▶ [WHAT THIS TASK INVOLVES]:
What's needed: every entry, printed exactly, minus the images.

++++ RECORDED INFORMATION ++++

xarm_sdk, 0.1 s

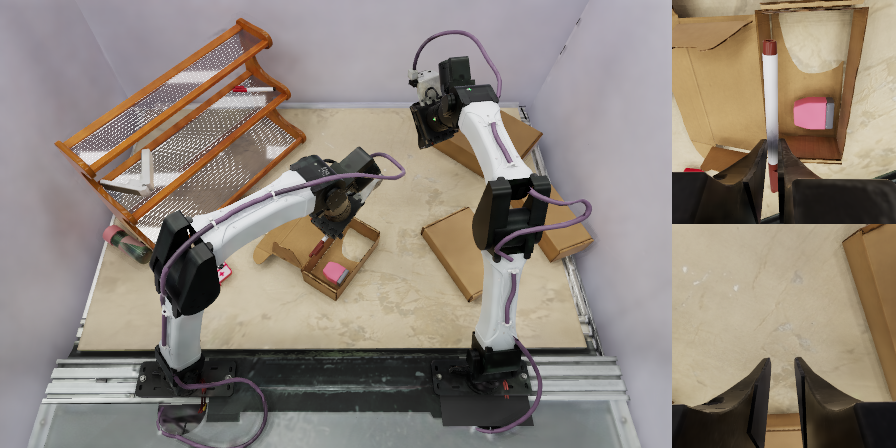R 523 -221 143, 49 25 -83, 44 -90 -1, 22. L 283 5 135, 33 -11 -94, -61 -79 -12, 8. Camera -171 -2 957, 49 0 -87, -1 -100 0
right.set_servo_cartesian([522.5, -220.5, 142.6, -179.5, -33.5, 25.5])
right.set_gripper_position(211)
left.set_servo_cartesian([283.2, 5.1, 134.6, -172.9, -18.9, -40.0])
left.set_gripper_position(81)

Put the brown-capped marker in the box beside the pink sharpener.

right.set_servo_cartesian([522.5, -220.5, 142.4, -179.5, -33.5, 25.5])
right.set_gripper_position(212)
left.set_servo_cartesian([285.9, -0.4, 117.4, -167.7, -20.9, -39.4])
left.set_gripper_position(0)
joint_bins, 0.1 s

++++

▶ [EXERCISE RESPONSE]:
xarm_sdk, 0.1 s

R 523 -221 143, 49 25 -83, 44 -90 -1, 22. L 283 5 135, 33 -11 -94, -61 -79 -12, 8. Camera -171 -2 957, 49 0 -87, -1 -100 0
right.set_servo_cartesian([522.5, -220.5, 142.6, -179.5, -33.5, 25.5])
right.set_gripper_position(211)
left.set_servo_cartesian([283.2, 5.1, 134.6, -172.9, -18.9, -40.0])
left.set_gripper_position(81)

Put the brown-capped marker in the box beside the pink sharpener.

right.set_servo_cartesian([522.5, -220.5, 142.4, -179.5, -33.5, 25.5])
right.set_gripper_position(212)
left.set_servo_cartesian([285.9, -0.4, 117.4, -167.7, -20.9, -39.4])
left.set_gripper_position(0)
joint_bins, 0.1 s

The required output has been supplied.